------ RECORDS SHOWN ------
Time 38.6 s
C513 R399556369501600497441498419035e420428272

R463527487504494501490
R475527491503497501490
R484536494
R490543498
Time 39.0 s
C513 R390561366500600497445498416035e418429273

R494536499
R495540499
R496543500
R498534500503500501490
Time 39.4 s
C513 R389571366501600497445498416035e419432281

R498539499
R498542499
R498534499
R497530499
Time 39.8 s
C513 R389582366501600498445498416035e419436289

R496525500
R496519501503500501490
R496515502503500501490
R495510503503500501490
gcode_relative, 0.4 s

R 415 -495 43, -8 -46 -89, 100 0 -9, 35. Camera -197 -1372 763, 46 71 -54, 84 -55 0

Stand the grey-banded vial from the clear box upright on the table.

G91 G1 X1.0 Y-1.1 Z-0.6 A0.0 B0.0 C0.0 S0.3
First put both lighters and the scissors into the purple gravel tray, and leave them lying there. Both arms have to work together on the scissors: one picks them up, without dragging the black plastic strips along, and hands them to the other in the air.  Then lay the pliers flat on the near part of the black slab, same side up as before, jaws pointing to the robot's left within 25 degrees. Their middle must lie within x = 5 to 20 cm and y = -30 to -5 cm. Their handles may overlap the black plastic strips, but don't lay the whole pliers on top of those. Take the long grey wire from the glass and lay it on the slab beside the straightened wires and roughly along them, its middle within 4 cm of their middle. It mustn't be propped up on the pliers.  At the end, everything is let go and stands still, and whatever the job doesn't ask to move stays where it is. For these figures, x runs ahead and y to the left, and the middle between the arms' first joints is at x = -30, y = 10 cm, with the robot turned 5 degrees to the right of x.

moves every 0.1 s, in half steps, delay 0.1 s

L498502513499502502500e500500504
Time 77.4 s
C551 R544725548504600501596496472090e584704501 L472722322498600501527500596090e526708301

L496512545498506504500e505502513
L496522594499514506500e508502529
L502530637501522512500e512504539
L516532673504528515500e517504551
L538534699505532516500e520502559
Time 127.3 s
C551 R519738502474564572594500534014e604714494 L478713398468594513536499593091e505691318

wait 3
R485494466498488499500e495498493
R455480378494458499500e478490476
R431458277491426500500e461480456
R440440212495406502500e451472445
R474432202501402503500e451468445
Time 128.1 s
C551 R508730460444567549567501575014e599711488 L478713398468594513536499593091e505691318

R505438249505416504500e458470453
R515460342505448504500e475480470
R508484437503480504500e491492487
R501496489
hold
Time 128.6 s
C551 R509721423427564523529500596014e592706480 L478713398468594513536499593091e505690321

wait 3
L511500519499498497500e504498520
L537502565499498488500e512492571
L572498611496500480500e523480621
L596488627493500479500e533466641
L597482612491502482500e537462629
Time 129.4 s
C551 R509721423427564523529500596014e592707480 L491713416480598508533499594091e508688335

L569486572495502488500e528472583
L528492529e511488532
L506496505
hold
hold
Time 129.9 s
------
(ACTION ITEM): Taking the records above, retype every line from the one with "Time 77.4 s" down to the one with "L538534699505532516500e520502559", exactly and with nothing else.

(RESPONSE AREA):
Time 77.4 s
C551 R544725548504600501596496472090e584704501 L472722322498600501527500596090e526708301

L496512545498506504500e505502513
L496522594499514506500e508502529
L502530637501522512500e512504539
L516532673504528515500e517504551
L538534699505532516500e520502559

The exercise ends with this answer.